This is a repost of a question I asked on ServerFault and was automatically deleted for lack of activity. Let's hope it will have better luck here.
After performing a "check" (by writing check to /sys/class/block/md0/md/sync_action) of a md software RAID array with redundancy on Linux, the md subsystem will update the /sys/class/block/md0/md/mismatch_cnt virtual file with the number of sectors comprised in chunks that have a mismatch.
Unfortunately, it doesn't tell which chunk or sector they are.
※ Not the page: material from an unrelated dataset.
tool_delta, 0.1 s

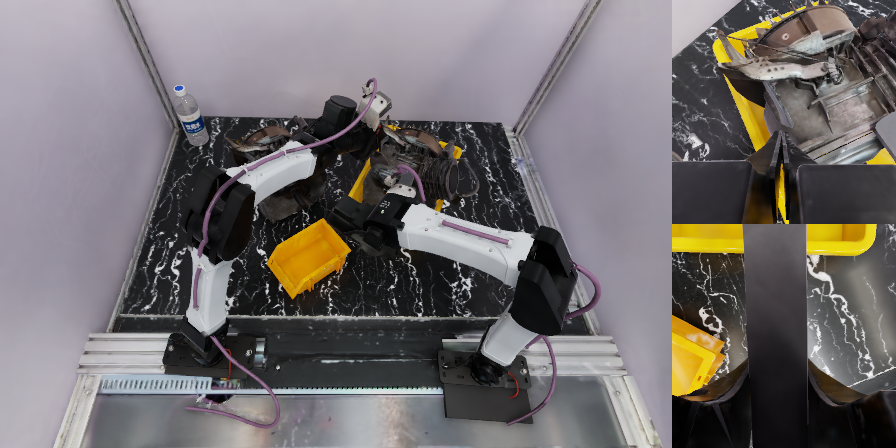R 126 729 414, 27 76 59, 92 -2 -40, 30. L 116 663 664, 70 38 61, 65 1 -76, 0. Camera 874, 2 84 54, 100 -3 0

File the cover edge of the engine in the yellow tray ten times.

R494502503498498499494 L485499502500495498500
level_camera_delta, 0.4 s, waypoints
On a RAID 1 array with 2 drives (for instance md0 on sda and sdb), one can do:
blockdev --flushbufs /dev/md0 /dev/sda /dev/sdb
cmp -l /dev/sda /dev/sdb > sda-sdb.diff
To find out which bytes differ, and then derive the sector and additional information (like which file is affected if there's a filesystem there).
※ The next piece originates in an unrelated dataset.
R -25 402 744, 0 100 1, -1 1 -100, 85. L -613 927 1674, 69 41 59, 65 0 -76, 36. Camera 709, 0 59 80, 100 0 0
But is there a way to get the same information for other RAID levels? For instance, with this RAID10 array:
$ cat /sys/class/block/md0/md/mismatch_cnt
4608
$ cat /proc/mdstat
[...]
md0 : active raid10 sdd1[4] sdc1[3] sdb1[1] sda1[0]
3906763776 blocks super 1.2 512K chunks 2 near-copies [4/4] [UUUU]
How would I know where the mismatches are on /dev/md0?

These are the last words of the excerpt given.